L’Indicazione Geografica Protetta “Vitellone Bianco dell’Appennino Centrale” è stata la prima denominazione di qualità per carni bovine fresche approvata dalla Comunità Europea in Italia.

Con il termine “vitellone” si indica un bovino da carne di età compresa fra i 12 e i 24 mesi: a questa età gli animali sono giovani e la carne di queste razze è molto magra con una composizione in acidi grassi molto favorevole all’alimentazione moderna.

Di seguito, pubblichiamo una recente intervista ad Andrea Petrini, Direttore del Consorzio di tutela Vitellone Bianco dell'Appennino Centrale.

Direttore Andrea Petrini, ci parla del Vitellone Bianco dell’Appennino Centrale Igp?

«Il Vitellone Bianco dell’Appennino Centrale ha ottenuto la certificazione Igp nel 1998. Secondo il disciplinare, la carne può provenire dalle tre razze bovine tipiche dell’Italia Centrale, quindi Chianina, Marchigiana e Romagnola. Non si tratta di certificazioni sull’animale, ma sul prodotto derivante da questerazze, quindi sulla carne.

Nel momento in cui quindi si rispettano totalmente i requisiti previsti dal disciplinare di produzione, la carne viene certificata con questo marchio: il disciplinare di produzione vincola tutta la filiera, dalla nascita dell’animale all’allevamento, passando poi per la macellazione e la vendita. Tutti i passaggi della filiera, in sostanza, vengono controllati per ottenere la certificazione IGP.

Per razze si intendono soltanto gli animali iscritti al Libro Genealogico Nazionale, quindi con una certificazione genetica. Questo è importante per definire la qualità finale del prodotto, in quanto per almeno il 46% le caratteristiche della carne derivano da fattori genetici. Tra le altre cose, i vitelli devono essere svezzati con il latte materno, garantendo il benessere degli animali e in seguito i foraggi utilizzati nell’alimentazione devono provenire esclusivamente dall’area di produzione indicata nel disciplinare».

Chianina, Marchigiana e Romagnola.

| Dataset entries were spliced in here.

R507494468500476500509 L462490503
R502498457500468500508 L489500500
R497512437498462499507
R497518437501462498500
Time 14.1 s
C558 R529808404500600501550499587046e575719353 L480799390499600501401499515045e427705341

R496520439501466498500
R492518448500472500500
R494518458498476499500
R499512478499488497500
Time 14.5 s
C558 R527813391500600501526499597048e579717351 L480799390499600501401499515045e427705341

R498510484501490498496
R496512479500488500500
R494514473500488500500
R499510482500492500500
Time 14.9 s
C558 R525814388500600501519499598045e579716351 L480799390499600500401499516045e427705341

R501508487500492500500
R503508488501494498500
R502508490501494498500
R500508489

Quest’ultima quali tratti distintivi ha?

«La marchigiana è l’incrocio tra la chianina e la romagnola; la chianina è la razza bovina più grande, con mantello bianco porcellana e meno muscoli; il bovino romagnolo invece è più basso, muscoloso e con un mantello bianco tendente al grigio. Dal punto di vista qualitativo sono, però, molto simili.

La razza romagnola presenta una leggera infiltrazione di grasso in più, soprattutto nelle femmine, rispetto alla chianina».

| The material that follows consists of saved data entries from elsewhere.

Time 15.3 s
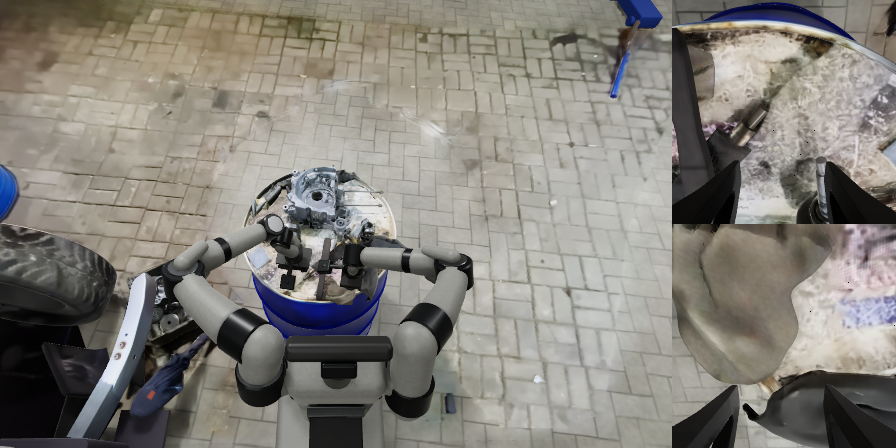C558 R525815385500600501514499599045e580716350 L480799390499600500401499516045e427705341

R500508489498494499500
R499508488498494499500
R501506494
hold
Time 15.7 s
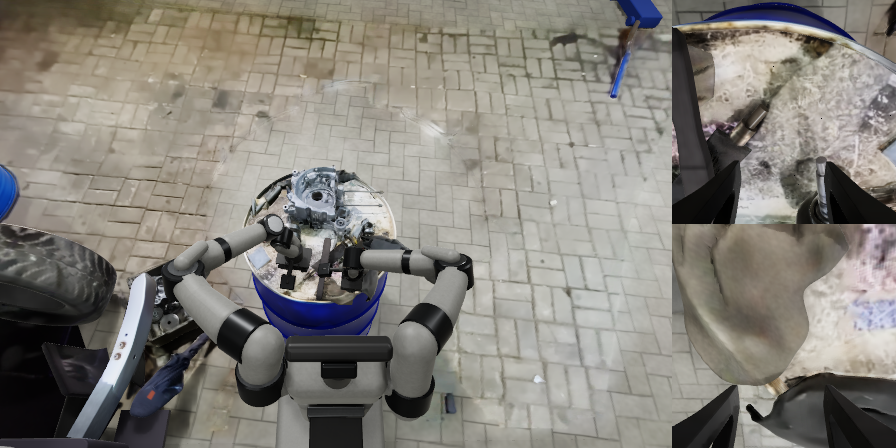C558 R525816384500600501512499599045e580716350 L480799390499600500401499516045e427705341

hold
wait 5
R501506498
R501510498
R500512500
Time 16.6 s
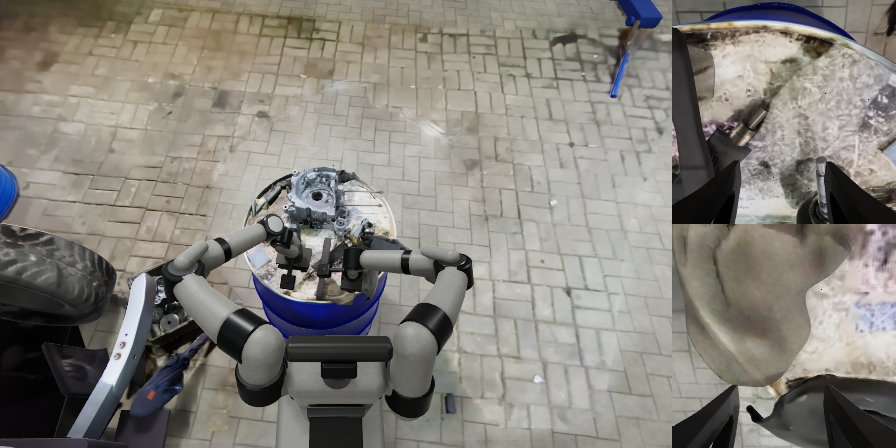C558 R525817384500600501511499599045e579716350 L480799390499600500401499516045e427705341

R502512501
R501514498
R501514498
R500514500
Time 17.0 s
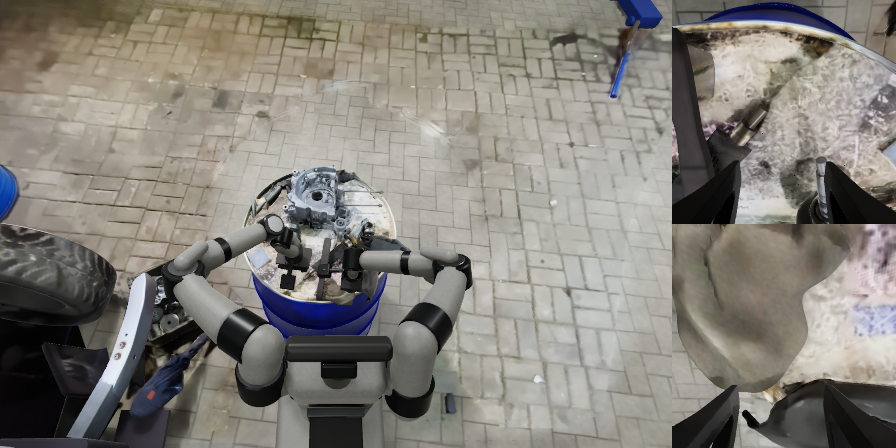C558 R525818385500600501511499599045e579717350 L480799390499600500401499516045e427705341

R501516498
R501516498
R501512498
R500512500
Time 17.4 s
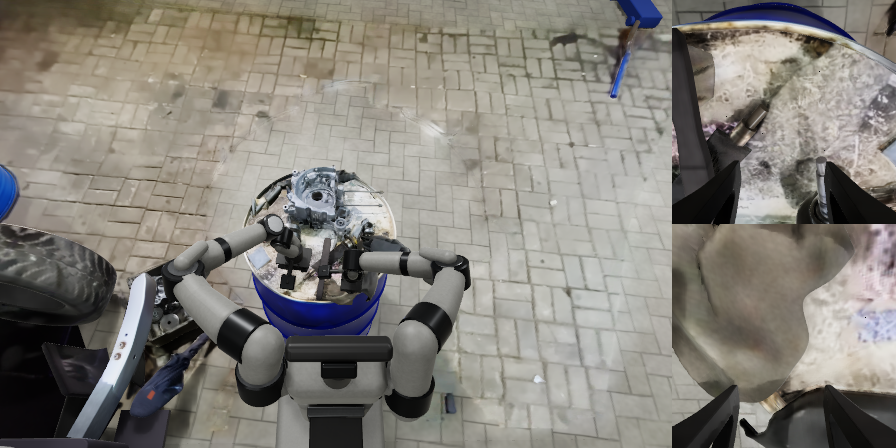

Quanti associati avete tra le varie regioni e quanti sono i produttori in Emilia-Romagna? In quali province sono dislocati?

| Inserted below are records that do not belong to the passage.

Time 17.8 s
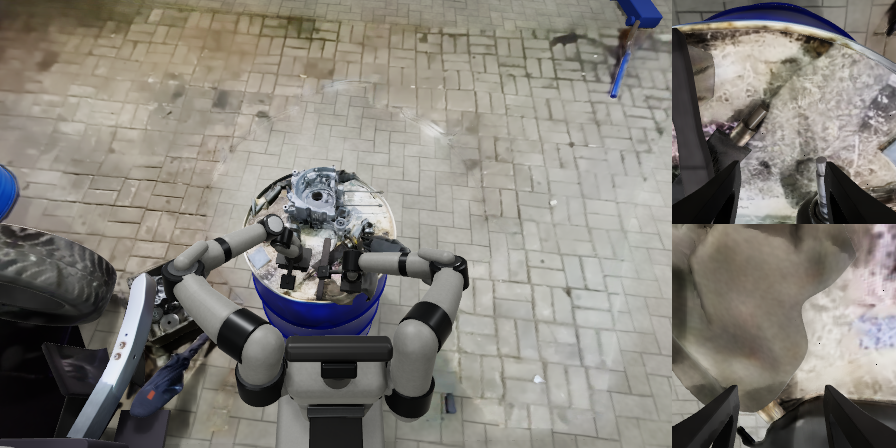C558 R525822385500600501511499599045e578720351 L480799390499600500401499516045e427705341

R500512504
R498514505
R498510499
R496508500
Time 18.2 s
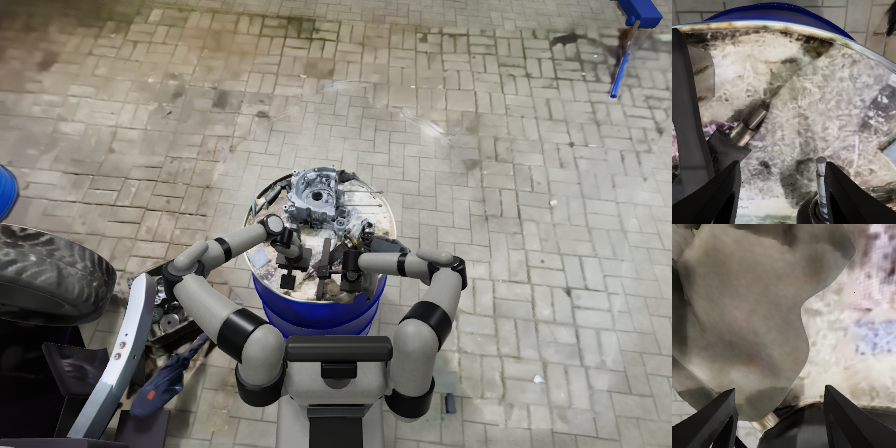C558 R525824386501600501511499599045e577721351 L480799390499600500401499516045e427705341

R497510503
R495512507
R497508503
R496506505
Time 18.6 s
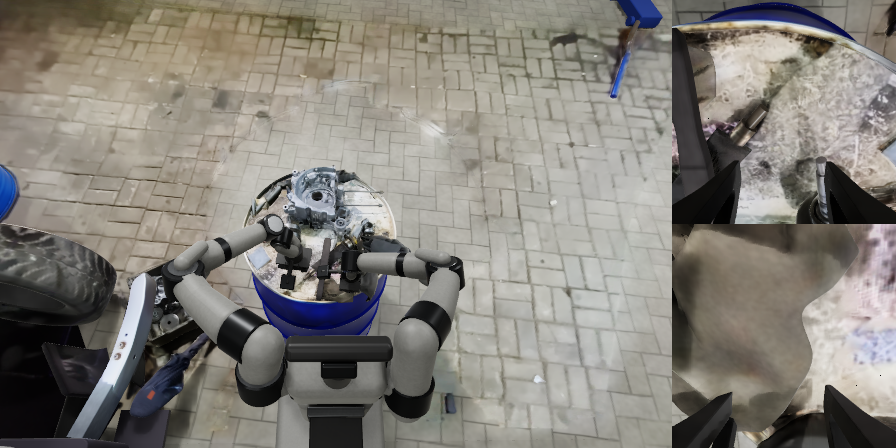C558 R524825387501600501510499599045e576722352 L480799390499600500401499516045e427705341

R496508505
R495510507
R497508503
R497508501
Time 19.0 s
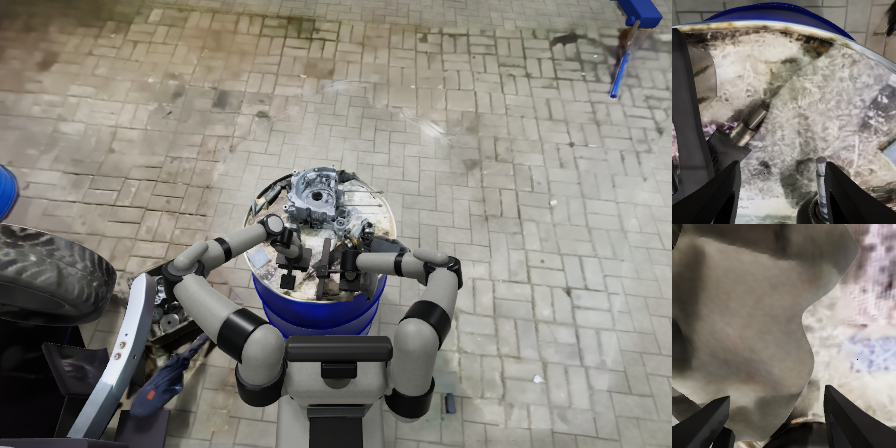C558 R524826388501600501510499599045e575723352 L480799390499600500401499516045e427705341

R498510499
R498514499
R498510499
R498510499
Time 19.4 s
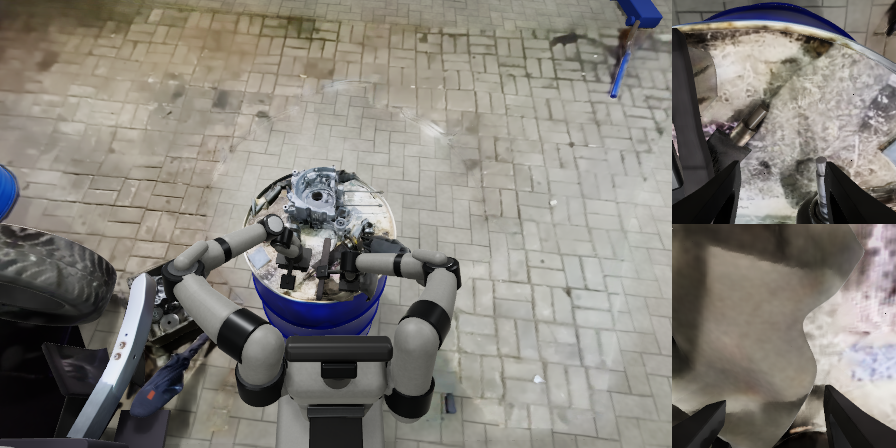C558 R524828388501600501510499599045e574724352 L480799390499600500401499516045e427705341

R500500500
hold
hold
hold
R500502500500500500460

«Il disciplinare prevede che gli animali siano nati e allevati all’interno dell’area tipica di produzione, quindi tutte le province lungo la dorsale Appenninica dell’Italia Centrale, a partire dall’Emilia in provincia di Bologna e fino ad Avellino, Benevento e Caserta in Campania.

In totale gli allevamenti iscritti al sistema di certificazione sono 2.960. Di questi 41 sono in provincia

di Bologna, 143 tra Forlì, Cesena e Rimini, e 36 in provincia di Ravenna».

Come si promuove il Consorzio del Vitellone Bianco dell’Appennino Centrale Igp?

«Oltre a controllare e vigilare sulla tutela del prodotto, al Consorzio di Tutela spetta il compito di promuovere il Vitellone Bianco dell’Appennino Centrale Igp in varie manifestazioni, fiere ed eventi ad hoc.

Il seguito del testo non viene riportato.